Photo: Logan Fazio / WireImage.com
It was another day at Eataly, Mario Batali and Joe Bastianch's 40,000-square foot temple to Italian food in New York, where Rubell is the vegetable butcher. The idea for the job came during a conversation over dinner with her friend Batali at his restaurant Del Posto shortly before the store's opening earlier this month. He was recalling the women who work at the vegetable market in Campo de Fiori in Rome, the way they would trim artichokes by hand and toss the peels into the fountain, how it helped create a sense of place. "Somehow over the course of the night, the idea of a vegetable butcher crystallized," Rubell said. If those who know Rubell through her large-scale interactive food sculptures – like the ton of ribs, dripping with honey and studded with tongs to encourage sampling that she once installed in a New York gallery – come expecting her to carve a cucuzza squash into some vegetal Brancusi, they might be disappointed. As the name of her new job suggests, Rubell spends her days slicing celery root and shelling fava beans (free of charge), not to mention fielding questions from shoppers about how to prepare them. If this sounds more like work then art, that's because it is, Rubell said.

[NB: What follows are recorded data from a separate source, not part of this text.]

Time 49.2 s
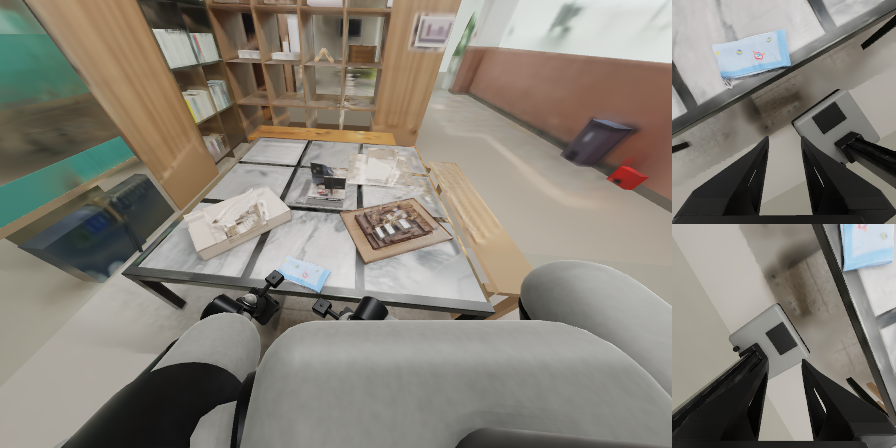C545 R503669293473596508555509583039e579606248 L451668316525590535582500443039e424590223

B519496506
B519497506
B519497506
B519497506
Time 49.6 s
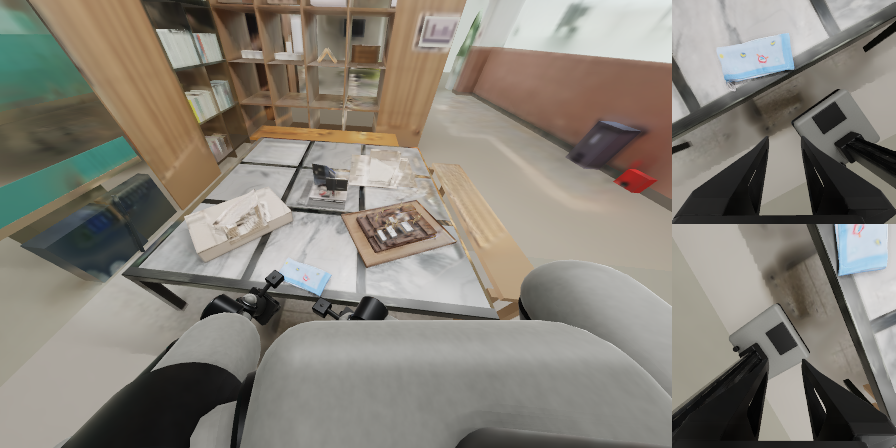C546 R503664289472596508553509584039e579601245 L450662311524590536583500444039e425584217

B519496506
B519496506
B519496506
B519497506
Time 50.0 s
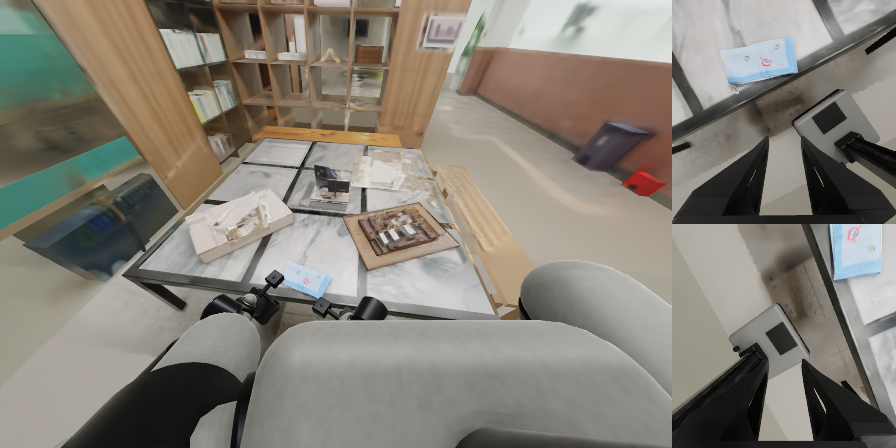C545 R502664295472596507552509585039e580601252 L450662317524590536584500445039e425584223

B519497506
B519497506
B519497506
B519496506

"If there's a work of art in this, it's the creation of the profession itself, which for me is a fundamentally conceptual act," she mused, adding that she hopes her job will serve as a template for others, inspiring other businesses to add similar positions. At Eataly, she is already training a handful of other would-be vegetable butchers.

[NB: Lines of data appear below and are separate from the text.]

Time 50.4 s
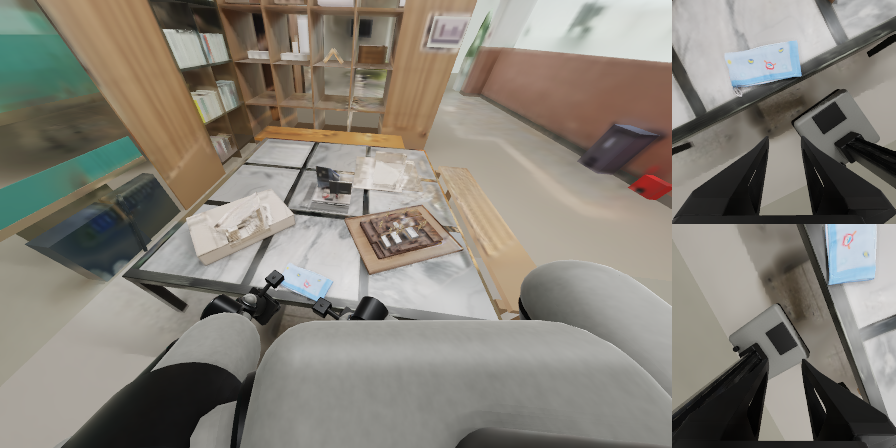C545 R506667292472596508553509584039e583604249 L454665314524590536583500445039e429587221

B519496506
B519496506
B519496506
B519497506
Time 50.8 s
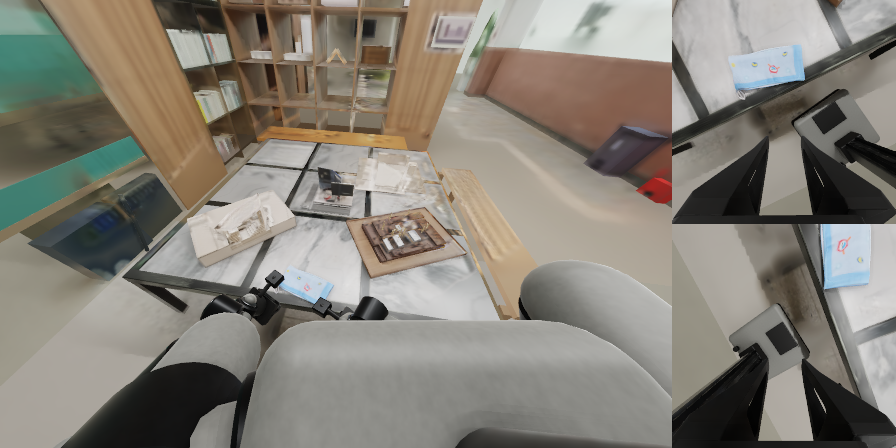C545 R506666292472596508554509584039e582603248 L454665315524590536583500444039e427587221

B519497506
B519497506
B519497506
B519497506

But what motivated Rubell, who earned a bachelor's degree in fine arts from Harvard, studied at the Culinary Institute of America and lives an otherwise pretty glamorous life writing for magazines like Vogue and opening boutique hotels in Miami with her family, is the chance to serve as a kind of advocate for fresh vegetables, which said many Americans still find intimidating. "Breakfast cereal has a voice," she said. "Even meat has a voice. I want to give vegetables a voice."
Rubell continued: "Let's face it, any prep cook in any kitchen in America can trim artichokes. The idea is by doing it in this public way you help people cross the threshold between cooking and not cooking. The education and the elimination of fear is as big a part of the profession as the chopping and the slicing."

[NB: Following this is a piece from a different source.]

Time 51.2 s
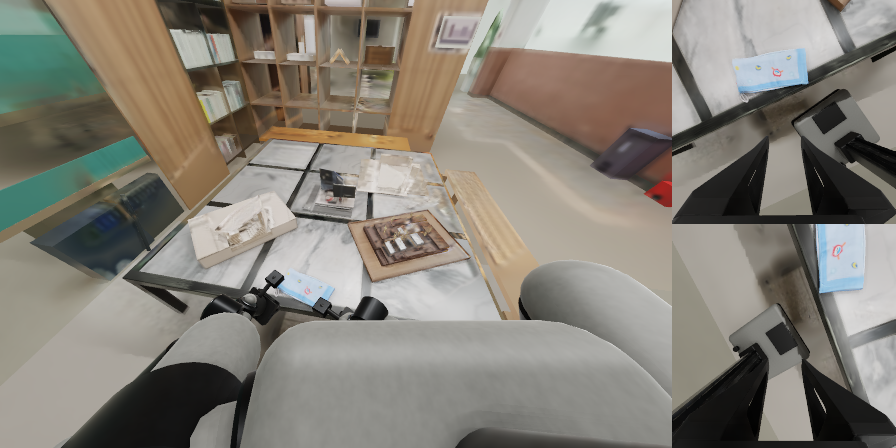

Still, she acknowledged, there have been critics who are "appalled" that some people don't want to cut their own vegetables. Although on recent busy Saturday afternoon, the response from customers was overwhelmingly positive. "I love the idea of a vegetable butcher," New Yorker Janis Gross gushed. "Not having to do the prep work can cut your cooking time in half."
As a Rubell sees it, "if pre-cutting vegetables means the difference between someone going home and cooking dinner for their family and not, which it does, then that's a good thing."